For example, a "Trivial" program which reads in a list of numbers from a file, computes something (say the sum of the magnitudes squared), and prints the result out to the screen might be implemented as follows:
while not eof
read n numbers
compute something from them
print result
a multithreaded version might look something like this
Thread 1 (Disk IO): read n number from disk, write them to a queue/shared memory, repeat
Thread 2 (Outputting): wait for outputs to become available, print them, repeat
Thread 3 (Compute): wait for inputs to arrive in a queue, process them, write output to another queue, repeat
A parallel version would just have more than 1 Compute thread, and they would subdivide the work between them (for example 2 threads dividing the input array into stripes, one handling even indices, the other odd...or a bunch of threads computing different slices of the array). Note that the threads would still have to combine their results at the end of the computation, and that is not always simple to do in parallel.

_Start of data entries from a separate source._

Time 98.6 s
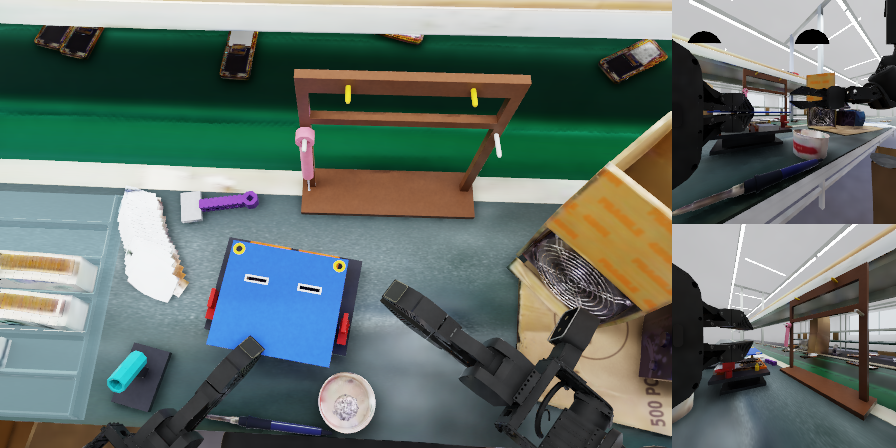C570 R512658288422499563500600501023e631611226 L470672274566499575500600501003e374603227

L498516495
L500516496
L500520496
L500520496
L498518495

Some problems or algorithms simply cannot execute in parallel. Also issues of memory access patterns, caching, branch divergence (if they threads take different code paths will this affect performance) come into play. It requires a whole new set of issues to worry about, but they are not too difficult. As the professor who teaches the course http://courses.ece.uiuc.edu/ece498/al1/ says, learning parallel programming is not hard, he could teach it to you in 2 hours. But doing parallel programming well and efficiently is difficult. You can write a trivial parallel program which uses just 1 processor and has just 1 thread, which is identical to the sequential version, and it will work logically, although the performance will be severely limited. You can then extend it to use n threads, and it will experience a speedup. But to take full advantage of the hardware on your board, you will need to know a few tricks, and understand the hardware and your program's behavior intimately.

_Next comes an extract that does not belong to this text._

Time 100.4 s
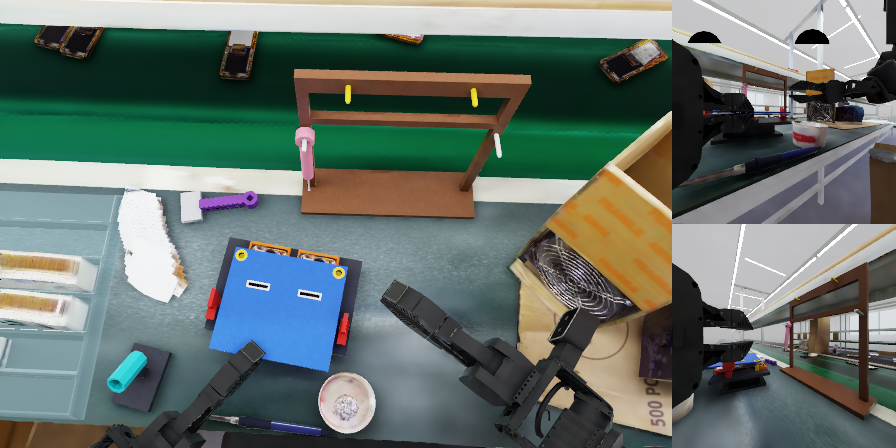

Another issue is that programmers were spoiled by processor upgrades coming along and speeding up their programs "for free" by virtue of their higher clock speed. Now with clock speeds reaching physical limits, the only evolution in new processors will be in the number of cores they have. So the only way to coax more out of a program will be to make it more parallel, and that might be trivial or it might be difficult. We're going to have to think laterally to get more performance out of software.
Hasan